Dopo 60min si rimuove il pannolino per pesarlo e calcolare la perdita urinaria.

20
Q

Come si esegue e cosa valuta l’UROFLUSSOMETRIA nell’incontinenza urinaria?

A

È l’esame più semplice e meno invasivo (non è necessario il catetere). Il PZ urina in un contenitore che calcola il flusso.

Il flusso normalmente ha un profilo a campana.

La velocità massima deve essere >15 (M) e 20 (F) mL/s.

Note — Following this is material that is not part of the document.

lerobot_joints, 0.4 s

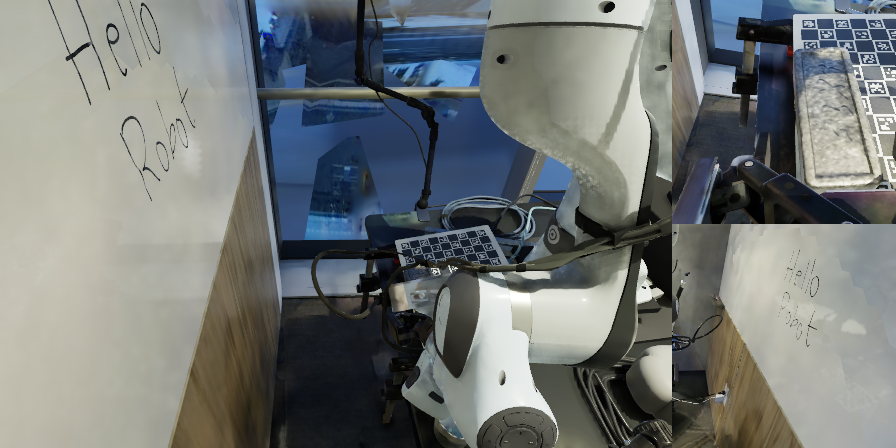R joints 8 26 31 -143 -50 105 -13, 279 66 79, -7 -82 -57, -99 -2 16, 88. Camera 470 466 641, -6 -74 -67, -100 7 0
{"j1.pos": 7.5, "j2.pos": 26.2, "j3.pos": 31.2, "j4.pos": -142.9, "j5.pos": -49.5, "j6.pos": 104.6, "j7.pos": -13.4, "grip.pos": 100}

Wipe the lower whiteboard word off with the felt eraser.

ll tempo in cui si raggiunge deve essere <1/3 del tempo di flusso totale.

21
Q

Come si esegue e cosa valuta la CISTOMETRIA (o CISTOMANOMETRIA) nell’incontinenza urinaria?

A

Usa un catetere a doppio canale in vescica ed uno a singolo canale in vagina per misurare la pressione endo-addominale.

Si valutano:
- Sensibilità della vescica: immettendo acqua in vescica si chiede alla PZ quando avverte lo stimolo ad urinare
- Capacità totale
- Pressione
- Sinergia degli sfinteri ureterali.

In un tracciato patologico si evidenziano già a piccoli riempimenti dei picchi pressori non dovuti a colpi di tosse.

22
Q

ESAMI DI IMAGING per la diagnosi di incontinenza urinaria

A
  1. CISTOURETROGRAFIA MINZIONALE
    Analisi morfologica di vescica e pavimento pelvico.
  2. VIDEOURODINAMICA
    Combina l’aspetto pressorio con quello morfologico, infondendo mdc diluito. Più completo ma più costoso.
  3. CISTOSCOPIA
    Invasiva, ma talvolta necessaria per evidenziare tumori, calcoli o corpi estranei che possono essere causa di incontinenza.
23
Q

Che TERAPIA si effettua nell’incontinenza urinaria da urgenza?

A

Anticolinergici, che mirano a contenere l’iperattività del muscolo detrusore.

24
Q

Che TERAPIA si effettua nell’incontinenza urinaria da sforzo?

A

Differisce per sesso e gravità.

FEMMINA

  1. LIEVE: Riabilitazione perineale
    Migliora il tono uretrale e rafforza la muscolatura del pavimento pelvico. Si può eseguire anche con l’aiuto di biofeedback.
  2. MODERATA: Tecniche di compressione/sostegno dell’uretra
    Se l’uretra è risollevata in vagina così che subisca le pressioni addominali, si può riposizionare tramite l’uso di nastrini di propilene tramite un’incisione vaginale anteriore minima.
  3. GRAVE: Sling pubo-vaginale.
    Lembo da retto dell’addome si passa per via vaginale come fosse un nastro di propilene.

MASCHIO

  1. MODERATA: Sling trans-otturatorio
    È un dispositivo che si utilizza in presenza di ipermobilità dell’uretra membranosa ma con conservata funzione sfinterica. Generalmente si presenta post prostatectomia radicale. Si posiziona un nastro che viene suturato sotto al bulbo dell’uretra per farla uscire dai forami otturatori.
  2. GRAVE: Sfintere artificiale
    Molto efficace ma complesso e costoso. È costituito da una manichetta gonfiabile, una pompa e un serbatoio. A riposo si gonfia comprimendo costantemente l’uretra e garantendo la continenza.
    Si possono avere complicanze infiammatorie ed atrofia dell’uretra in seguito a continua compressione, con necessità di sostituzione con un’altra di maggior forza.